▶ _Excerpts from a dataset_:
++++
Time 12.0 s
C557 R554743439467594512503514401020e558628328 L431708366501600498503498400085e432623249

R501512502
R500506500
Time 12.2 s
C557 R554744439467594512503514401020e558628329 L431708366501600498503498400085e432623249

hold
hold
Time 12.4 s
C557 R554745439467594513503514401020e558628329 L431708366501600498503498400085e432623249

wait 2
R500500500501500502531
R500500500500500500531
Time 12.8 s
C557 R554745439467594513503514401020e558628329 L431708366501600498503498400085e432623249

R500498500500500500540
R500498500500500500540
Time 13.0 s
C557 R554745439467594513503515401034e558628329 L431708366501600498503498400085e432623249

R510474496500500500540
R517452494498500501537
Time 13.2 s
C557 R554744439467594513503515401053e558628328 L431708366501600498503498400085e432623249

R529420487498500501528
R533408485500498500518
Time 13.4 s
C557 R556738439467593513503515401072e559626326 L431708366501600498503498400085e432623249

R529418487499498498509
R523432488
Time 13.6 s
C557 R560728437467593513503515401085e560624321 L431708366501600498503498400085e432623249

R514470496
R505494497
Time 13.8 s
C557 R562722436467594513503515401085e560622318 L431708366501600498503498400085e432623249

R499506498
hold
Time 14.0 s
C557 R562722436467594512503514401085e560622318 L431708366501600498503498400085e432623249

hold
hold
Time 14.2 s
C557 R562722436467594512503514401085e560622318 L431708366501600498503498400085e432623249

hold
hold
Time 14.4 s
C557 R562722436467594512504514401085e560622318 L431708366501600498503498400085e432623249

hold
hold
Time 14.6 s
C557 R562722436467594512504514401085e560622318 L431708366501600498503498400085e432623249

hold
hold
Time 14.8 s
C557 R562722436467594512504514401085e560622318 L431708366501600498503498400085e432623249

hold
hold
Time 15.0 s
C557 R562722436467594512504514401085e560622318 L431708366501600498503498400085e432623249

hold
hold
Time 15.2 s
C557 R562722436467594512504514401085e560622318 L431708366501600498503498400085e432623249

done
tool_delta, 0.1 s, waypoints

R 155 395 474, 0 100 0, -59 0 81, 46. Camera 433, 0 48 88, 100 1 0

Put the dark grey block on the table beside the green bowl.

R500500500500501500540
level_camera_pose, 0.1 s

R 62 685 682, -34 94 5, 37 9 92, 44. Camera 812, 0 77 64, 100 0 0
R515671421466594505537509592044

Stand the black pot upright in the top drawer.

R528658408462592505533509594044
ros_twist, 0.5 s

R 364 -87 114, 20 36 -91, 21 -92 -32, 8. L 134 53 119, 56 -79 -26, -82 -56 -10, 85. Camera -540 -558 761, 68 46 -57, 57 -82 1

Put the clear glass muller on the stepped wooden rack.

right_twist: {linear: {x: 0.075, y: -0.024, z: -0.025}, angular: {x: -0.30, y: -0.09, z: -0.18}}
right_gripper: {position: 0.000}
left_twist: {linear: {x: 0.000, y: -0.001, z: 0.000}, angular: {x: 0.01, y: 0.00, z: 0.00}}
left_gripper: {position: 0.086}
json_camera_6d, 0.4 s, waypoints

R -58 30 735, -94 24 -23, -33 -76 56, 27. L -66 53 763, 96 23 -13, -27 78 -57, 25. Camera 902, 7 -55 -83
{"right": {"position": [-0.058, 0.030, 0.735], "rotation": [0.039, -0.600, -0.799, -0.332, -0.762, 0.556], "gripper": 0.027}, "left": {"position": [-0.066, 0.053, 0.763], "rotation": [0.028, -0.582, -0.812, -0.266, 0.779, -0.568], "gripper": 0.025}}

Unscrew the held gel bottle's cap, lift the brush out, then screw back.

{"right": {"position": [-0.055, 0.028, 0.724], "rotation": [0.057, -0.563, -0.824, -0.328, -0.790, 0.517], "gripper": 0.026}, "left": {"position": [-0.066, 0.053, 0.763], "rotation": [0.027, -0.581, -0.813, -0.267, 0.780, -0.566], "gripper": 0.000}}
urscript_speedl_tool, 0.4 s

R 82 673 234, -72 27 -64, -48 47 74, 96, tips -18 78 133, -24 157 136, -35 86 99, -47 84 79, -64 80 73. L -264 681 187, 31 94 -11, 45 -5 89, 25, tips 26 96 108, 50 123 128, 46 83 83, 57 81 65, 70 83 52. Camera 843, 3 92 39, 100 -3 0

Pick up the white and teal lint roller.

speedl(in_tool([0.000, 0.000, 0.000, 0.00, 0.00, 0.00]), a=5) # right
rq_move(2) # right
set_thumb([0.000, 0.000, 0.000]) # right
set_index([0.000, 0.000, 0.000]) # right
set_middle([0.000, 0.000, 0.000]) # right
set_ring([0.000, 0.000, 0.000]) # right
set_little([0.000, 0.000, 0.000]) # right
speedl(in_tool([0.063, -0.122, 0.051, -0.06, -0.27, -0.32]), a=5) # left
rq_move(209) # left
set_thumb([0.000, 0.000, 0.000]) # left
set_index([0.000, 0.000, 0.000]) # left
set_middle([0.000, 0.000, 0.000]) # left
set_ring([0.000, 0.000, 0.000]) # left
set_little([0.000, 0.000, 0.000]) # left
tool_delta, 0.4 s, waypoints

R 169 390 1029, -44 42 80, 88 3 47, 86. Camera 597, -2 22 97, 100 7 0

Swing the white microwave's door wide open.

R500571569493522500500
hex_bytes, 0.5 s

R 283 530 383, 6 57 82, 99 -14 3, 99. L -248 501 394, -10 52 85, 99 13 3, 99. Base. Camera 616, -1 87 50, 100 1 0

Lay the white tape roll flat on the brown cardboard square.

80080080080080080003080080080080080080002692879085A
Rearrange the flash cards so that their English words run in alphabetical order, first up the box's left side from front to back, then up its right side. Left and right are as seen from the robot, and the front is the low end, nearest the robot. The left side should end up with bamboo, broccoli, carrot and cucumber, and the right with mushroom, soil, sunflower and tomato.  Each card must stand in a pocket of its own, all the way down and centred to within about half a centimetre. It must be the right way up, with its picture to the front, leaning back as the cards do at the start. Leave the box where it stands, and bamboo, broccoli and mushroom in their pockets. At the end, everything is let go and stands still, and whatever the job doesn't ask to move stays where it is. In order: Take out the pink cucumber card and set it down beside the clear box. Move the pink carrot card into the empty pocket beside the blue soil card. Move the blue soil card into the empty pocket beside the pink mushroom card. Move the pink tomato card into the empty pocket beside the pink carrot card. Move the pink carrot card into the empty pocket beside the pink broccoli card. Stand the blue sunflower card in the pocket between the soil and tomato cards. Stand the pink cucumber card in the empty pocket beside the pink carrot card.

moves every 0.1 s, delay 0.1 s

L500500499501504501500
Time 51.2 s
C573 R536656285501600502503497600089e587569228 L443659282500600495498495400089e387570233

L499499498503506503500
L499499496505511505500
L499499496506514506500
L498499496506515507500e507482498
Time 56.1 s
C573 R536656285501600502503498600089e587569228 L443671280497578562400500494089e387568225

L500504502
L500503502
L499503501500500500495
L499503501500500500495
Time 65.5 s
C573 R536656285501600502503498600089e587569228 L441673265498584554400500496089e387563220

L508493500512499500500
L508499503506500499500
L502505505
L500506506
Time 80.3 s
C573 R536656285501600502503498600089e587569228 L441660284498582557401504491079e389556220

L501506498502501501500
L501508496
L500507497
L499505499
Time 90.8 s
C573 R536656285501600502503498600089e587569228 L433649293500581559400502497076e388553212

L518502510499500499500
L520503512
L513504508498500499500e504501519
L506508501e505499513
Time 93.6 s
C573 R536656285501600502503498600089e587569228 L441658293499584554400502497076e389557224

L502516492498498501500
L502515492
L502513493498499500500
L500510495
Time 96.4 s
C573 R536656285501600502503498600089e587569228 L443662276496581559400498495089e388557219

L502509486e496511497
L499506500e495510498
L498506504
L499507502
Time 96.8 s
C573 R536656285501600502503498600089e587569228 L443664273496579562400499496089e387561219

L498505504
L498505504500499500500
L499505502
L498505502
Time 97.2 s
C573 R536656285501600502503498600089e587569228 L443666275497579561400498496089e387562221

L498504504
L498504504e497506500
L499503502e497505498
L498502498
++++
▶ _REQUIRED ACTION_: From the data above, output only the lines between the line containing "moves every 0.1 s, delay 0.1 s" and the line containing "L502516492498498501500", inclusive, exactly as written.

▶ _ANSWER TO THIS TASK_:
moves every 0.1 s, delay 0.1 s

L500500499501504501500
Time 51.2 s
C573 R536656285501600502503497600089e587569228 L443659282500600495498495400089e387570233

L499499498503506503500
L499499496505511505500
L499499496506514506500
L498499496506515507500e507482498
Time 56.1 s
C573 R536656285501600502503498600089e587569228 L443671280497578562400500494089e387568225

L500504502
L500503502
L499503501500500500495
L499503501500500500495
Time 65.5 s
C573 R536656285501600502503498600089e587569228 L441673265498584554400500496089e387563220

L508493500512499500500
L508499503506500499500
L502505505
L500506506
Time 80.3 s
C573 R536656285501600502503498600089e587569228 L441660284498582557401504491079e389556220

L501506498502501501500
L501508496
L500507497
L499505499
Time 90.8 s
C573 R536656285501600502503498600089e587569228 L433649293500581559400502497076e388553212

L518502510499500499500
L520503512
L513504508498500499500e504501519
L506508501e505499513
Time 93.6 s
C573 R536656285501600502503498600089e587569228 L441658293499584554400502497076e389557224

L502516492498498501500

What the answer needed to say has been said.